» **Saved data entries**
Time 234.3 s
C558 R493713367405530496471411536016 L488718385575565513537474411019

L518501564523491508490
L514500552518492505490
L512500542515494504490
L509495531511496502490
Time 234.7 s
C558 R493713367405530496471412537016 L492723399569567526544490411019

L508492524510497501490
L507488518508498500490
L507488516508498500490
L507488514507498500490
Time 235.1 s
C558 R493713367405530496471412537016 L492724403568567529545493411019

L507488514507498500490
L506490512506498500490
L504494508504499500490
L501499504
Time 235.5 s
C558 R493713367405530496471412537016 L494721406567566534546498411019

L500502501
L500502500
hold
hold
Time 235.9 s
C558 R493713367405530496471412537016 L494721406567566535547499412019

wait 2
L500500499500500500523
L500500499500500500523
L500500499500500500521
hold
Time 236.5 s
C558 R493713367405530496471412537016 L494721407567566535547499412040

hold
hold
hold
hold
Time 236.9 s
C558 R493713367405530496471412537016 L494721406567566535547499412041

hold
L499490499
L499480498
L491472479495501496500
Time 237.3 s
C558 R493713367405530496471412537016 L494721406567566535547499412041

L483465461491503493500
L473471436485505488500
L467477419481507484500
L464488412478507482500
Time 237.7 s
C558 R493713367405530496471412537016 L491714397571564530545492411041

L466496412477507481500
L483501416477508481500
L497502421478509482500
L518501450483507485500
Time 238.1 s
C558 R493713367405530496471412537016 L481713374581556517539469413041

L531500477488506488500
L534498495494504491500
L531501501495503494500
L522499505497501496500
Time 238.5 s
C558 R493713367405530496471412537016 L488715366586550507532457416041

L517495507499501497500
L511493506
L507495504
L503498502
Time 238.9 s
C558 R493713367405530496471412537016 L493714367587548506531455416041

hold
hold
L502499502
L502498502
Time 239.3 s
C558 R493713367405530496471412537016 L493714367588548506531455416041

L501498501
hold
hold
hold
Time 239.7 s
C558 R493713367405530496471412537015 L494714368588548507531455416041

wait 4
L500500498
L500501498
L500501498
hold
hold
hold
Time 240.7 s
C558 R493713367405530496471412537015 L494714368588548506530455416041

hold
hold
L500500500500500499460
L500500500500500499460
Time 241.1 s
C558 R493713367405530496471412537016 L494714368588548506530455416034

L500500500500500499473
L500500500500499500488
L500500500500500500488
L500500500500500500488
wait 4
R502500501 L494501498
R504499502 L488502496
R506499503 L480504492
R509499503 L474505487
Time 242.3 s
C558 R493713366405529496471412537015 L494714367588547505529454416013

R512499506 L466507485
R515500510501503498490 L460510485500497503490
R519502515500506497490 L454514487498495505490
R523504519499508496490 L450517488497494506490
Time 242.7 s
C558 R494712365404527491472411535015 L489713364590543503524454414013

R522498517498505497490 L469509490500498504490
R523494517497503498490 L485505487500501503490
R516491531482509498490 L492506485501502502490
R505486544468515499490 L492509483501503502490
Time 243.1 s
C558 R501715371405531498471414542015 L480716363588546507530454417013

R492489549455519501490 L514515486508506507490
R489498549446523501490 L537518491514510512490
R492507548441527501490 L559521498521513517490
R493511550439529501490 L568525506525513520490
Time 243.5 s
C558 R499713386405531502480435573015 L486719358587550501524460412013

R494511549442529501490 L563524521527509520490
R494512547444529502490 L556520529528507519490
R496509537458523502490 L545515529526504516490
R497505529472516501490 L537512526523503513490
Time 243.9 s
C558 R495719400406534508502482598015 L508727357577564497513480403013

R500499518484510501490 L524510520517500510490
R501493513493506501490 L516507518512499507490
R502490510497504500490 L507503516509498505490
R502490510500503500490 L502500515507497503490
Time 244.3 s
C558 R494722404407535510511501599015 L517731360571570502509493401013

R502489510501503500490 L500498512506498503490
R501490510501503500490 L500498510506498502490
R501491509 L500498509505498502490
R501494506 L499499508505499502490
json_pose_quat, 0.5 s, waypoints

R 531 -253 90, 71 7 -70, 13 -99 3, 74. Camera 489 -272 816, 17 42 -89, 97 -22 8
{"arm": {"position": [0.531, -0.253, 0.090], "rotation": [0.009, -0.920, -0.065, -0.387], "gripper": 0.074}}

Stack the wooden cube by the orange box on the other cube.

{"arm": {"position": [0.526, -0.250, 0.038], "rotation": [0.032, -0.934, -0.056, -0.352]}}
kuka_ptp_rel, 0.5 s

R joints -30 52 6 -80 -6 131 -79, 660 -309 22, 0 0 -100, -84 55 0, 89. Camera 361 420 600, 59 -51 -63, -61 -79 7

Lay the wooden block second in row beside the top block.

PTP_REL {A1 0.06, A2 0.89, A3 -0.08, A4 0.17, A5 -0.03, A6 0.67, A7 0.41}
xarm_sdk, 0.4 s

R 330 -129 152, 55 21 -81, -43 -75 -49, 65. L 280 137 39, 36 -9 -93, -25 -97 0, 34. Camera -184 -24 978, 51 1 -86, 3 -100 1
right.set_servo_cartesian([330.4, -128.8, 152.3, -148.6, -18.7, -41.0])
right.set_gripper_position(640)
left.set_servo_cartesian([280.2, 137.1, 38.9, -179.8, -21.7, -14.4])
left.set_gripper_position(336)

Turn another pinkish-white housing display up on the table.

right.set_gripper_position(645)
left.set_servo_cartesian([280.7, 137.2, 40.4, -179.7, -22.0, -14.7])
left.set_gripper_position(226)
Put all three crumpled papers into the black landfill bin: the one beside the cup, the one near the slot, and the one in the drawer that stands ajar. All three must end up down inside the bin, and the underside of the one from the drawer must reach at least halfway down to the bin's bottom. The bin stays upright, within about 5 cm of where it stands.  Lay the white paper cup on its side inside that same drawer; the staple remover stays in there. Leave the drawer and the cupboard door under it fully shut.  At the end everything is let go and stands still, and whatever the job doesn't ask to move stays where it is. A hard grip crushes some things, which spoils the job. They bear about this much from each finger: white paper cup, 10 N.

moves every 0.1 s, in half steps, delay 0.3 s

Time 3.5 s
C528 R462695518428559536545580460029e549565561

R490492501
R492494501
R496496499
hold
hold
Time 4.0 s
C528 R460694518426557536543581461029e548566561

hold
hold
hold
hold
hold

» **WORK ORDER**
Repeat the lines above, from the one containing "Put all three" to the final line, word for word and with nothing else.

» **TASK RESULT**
Put all three crumpled papers into the black landfill bin: the one beside the cup, the one near the slot, and the one in the drawer that stands ajar. All three must end up down inside the bin, and the underside of the one from the drawer must reach at least halfway down to the bin's bottom. The bin stays upright, within about 5 cm of where it stands.  Lay the white paper cup on its side inside that same drawer; the staple remover stays in there. Leave the drawer and the cupboard door under it fully shut.  At the end everything is let go and stands still, and whatever the job doesn't ask to move stays where it is. A hard grip crushes some things, which spoils the job. They bear about this much from each finger: white paper cup, 10 N.

moves every 0.1 s, in half steps, delay 0.3 s

Time 3.5 s
C528 R462695518428559536545580460029e549565561

R490492501
R492494501
R496496499
hold
hold
Time 4.0 s
C528 R460694518426557536543581461029e548566561

hold
hold
hold
hold
hold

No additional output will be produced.